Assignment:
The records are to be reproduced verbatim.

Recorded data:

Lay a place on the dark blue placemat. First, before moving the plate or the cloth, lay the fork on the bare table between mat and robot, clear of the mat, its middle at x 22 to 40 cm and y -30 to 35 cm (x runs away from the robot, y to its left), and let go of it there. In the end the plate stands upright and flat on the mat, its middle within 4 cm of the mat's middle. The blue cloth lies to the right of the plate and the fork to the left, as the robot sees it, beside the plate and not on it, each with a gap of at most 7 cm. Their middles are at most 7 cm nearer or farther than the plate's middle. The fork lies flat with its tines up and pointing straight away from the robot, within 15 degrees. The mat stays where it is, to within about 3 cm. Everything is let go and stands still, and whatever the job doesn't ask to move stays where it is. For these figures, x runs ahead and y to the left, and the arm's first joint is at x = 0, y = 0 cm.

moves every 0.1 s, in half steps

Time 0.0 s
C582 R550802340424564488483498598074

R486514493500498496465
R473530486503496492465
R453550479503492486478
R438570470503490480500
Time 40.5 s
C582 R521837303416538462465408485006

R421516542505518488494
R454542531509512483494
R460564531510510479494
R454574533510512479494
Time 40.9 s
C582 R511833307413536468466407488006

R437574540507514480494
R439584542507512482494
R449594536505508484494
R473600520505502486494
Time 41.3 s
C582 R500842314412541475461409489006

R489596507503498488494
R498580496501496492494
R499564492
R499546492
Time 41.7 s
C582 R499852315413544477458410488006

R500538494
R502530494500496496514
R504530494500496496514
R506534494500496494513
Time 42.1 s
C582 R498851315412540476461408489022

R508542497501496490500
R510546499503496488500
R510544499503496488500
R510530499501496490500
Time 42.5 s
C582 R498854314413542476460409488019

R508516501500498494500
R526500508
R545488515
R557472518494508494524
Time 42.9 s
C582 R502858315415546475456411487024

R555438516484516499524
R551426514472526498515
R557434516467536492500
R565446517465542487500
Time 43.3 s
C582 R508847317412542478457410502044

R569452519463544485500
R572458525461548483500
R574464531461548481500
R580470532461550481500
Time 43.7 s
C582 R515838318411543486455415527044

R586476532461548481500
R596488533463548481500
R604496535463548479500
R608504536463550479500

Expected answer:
Lay a place on the dark blue placemat. First, before moving the plate or the cloth, lay the fork on the bare table between mat and robot, clear of the mat, its middle at x 22 to 40 cm and y -30 to 35 cm (x runs away from the robot, y to its left), and let go of it there. In the end the plate stands upright and flat on the mat, its middle within 4 cm of the mat's middle. The blue cloth lies to the right of the plate and the fork to the left, as the robot sees it, beside the plate and not on it, each with a gap of at most 7 cm. Their middles are at most 7 cm nearer or farther than the plate's middle. The fork lies flat with its tines up and pointing straight away from the robot, within 15 degrees. The mat stays where it is, to within about 3 cm. Everything is let go and stands still, and whatever the job doesn't ask to move stays where it is. For these figures, x runs ahead and y to the left, and the arm's first joint is at x = 0, y = 0 cm.

moves every 0.1 s, in half steps

Time 0.0 s
C582 R550802340424564488483498598074

R486514493500498496465
R473530486503496492465
R453550479503492486478
R438570470503490480500
Time 40.5 s
C582 R521837303416538462465408485006

R421516542505518488494
R454542531509512483494
R460564531510510479494
R454574533510512479494
Time 40.9 s
C582 R511833307413536468466407488006

R437574540507514480494
R439584542507512482494
R449594536505508484494
R473600520505502486494
Time 41.3 s
C582 R500842314412541475461409489006

R489596507503498488494
R498580496501496492494
R499564492
R499546492
Time 41.7 s
C582 R499852315413544477458410488006

R500538494
R502530494500496496514
R504530494500496496514
R506534494500496494513
Time 42.1 s
C582 R498851315412540476461408489022

R508542497501496490500
R510546499503496488500
R510544499503496488500
R510530499501496490500
Time 42.5 s
C582 R498854314413542476460409488019

R508516501500498494500
R526500508
R545488515
R557472518494508494524
Time 42.9 s
C582 R502858315415546475456411487024

R555438516484516499524
R551426514472526498515
R557434516467536492500
R565446517465542487500
Time 43.3 s
C582 R508847317412542478457410502044

R569452519463544485500
R572458525461548483500
R574464531461548481500
R580470532461550481500
Time 43.7 s
C582 R515838318411543486455415527044

R586476532461548481500
R596488533463548481500
R604496535463548479500
R608504536463550479500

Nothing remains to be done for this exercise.